1,6 Billionen Euro Schulden drücken die Bundesrepublik. "Jeder hier im Saal steht mit dem Wert eines Mittelklassenwagens in der Kreide", so der Minister. Leidenschaftlich plädierte er dafür, den Weg der Rückführung der Verschuldung weiterzugehen. "Ich fühle mich dem Ziel verpflichtet, bis 2011 einen ausgeglichenen Haushalt vorzulegen." Derzeit würden im Bundeshaushalt jährlich 40 Milliarden Euro für Zinsen ausgegeben - bei einem Haushaltsvolumen von 280 Milliarden Euro. Vorher brauche man aus seiner Sicht über Steuersenkungen nicht zu reden.
Auch eine Erhöhung von Kindergeld oder Kinderfreibeträgen lehnt der SPD-Politiker ab. "Es ist die Frage, ob es nicht besser ist, mit dem Geld die Betreuungssituation zu verbessern als die Transferleistungen zu erhöhen." Ein Beispiel: Neun Euro Kindergelderhöhung pro Monat - "das sind auch zwei Packungen Zigaretten, drei Pils oder eine Flasche Schnaps".

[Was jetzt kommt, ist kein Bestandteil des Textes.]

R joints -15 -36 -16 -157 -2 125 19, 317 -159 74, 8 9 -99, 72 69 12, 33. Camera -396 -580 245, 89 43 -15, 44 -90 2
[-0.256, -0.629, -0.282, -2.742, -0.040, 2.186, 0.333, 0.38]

Deutschland brauche schnellstmöglich einen gestalterischen Finanzspielraum, um die Bildungschancen für alle Generationen zu verbessern, die Mittelstandsförderung zu intensivieren sowie die Infrastruktur weiter auszubauen. Steinbrück betonte, dass sich seine Partei weiterhin dem sozialen Gedanken verpflichtet fühle und auch in der Großen Koalition viele Verbesserungen durchgesetzt habe - etwa die Bereitstellung von vier Milliarden Euro für Ganztagsschulen.
Geduldig beantwortete der 61-Jährige im Anschluss Fragen aus dem Publikum. Nur einmal verweigerte er die Auskunft - als jemand zu wissen begehrte, wann aus dem Bundesfinanzminister der Bundeskanzler wird . . .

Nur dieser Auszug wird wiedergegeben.